For a moment Verity was very still. Then: “Ah,” he said. He held my eyes with his, and I did not need the warmth of his Skilling to feel the gratitude he sent me. He stepped away from the hearth, drew himself up straighter. My king-in-waiting stood before me once more. He dismissed me with a tiny motion, and I went. As I climbed the stairs to my room, for the first time in my life I wondered if I should not be grateful to have been born a bastard.

7

Encounters

IT HAD ALWAYS been the custom and the expectancy that when a King or Queen of Buckkeep wed, the royal spouse would bring an entourage of his or her own as attendants. Such had been the case with both of Shrewd’s queens. But when Queen Kettricken of the Mountains came to Buckkeep, she came as Sacrifice, as was her country’s custom. She came alone, with no women or men to attend her, not even a maid to be a confidante. No person in Buckkeep was there to give the comfort of familiarity to her in her new home. She began her reign surrounded completely by strangers, not just at her own social level, but extending down to servants and guards as well. As time progressed she gathered friends to her, and found servants as well who suited her, though at first the idea of having a person whose lifework was to wait on her was a foreign and distressing concept to her.

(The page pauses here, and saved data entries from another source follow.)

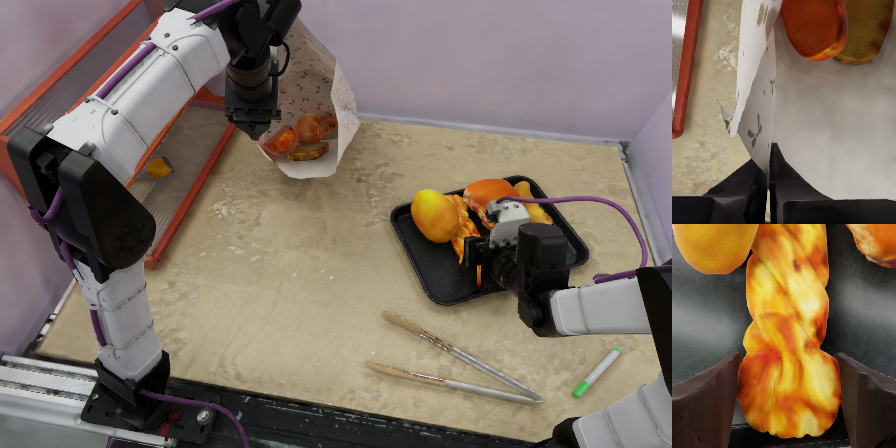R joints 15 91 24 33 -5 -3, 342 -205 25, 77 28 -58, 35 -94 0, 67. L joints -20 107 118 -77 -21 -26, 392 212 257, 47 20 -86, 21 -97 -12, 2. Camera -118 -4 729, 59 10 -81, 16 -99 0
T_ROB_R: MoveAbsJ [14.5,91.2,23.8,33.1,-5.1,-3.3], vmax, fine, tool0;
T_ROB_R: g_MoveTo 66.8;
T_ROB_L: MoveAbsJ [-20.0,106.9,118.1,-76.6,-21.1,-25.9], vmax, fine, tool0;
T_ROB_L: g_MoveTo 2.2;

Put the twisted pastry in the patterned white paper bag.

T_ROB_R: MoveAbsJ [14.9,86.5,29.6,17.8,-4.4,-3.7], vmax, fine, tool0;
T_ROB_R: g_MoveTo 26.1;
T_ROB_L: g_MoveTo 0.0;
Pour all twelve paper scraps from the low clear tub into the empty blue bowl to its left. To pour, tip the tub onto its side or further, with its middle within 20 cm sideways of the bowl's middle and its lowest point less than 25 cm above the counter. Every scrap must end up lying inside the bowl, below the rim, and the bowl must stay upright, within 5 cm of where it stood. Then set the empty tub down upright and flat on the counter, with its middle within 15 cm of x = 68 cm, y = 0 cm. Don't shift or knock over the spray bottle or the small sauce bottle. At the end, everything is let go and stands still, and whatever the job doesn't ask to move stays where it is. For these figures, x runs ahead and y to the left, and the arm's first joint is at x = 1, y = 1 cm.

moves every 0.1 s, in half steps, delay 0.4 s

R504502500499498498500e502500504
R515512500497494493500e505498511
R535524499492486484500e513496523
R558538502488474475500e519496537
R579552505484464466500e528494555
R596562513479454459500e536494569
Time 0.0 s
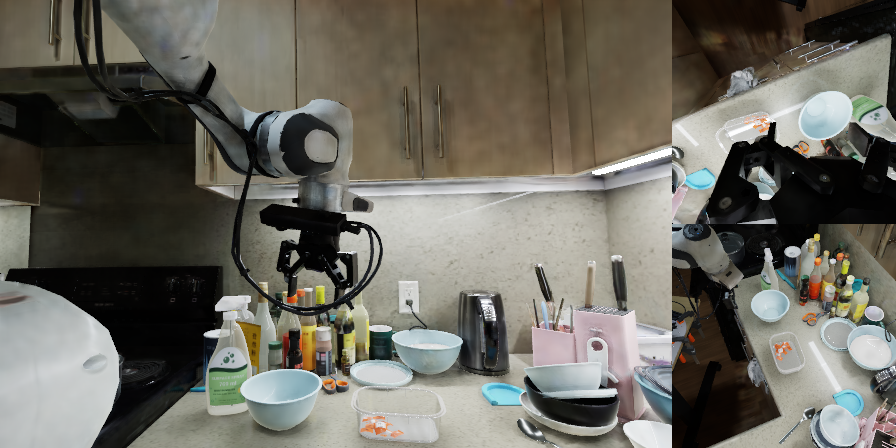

Cub had missed my company. Before I departed for Bearns, I had left him the carcass of a deer, well frozen and concealed behind the hut. It should have been ample to feed him for the time I was gone. But in true wolf fashion, he had gorged, and slept, and gorged and slept again, until the meat was gone. Two days ago, he informed me, leaping and dancing about me. The interior of the hut was a litter of well-gnawed bones. He greeted me with frantic enthusiasm, doubly informed by the Wit and his nose of the fresh meat I brought. He fell upon it ravenously and paid me no mind at all as I gathered his chewed bones into a sack. Too much of this type of litter would draw rats, and the Keep rat hounds would follow. I couldn’t chance that. I watched him surreptitiously as I tidied, saw the rippling of muscles in his shoulders as he braced his forefeet against the chunk of meat and tore a piece of flesh free. I noted, too, that all but the thickest deer bones had been cracked and licked clean of marrow. This was cub’s play no longer, but the work of a powerful young animal. The bones he had cracked were thicker than the bones in my arm.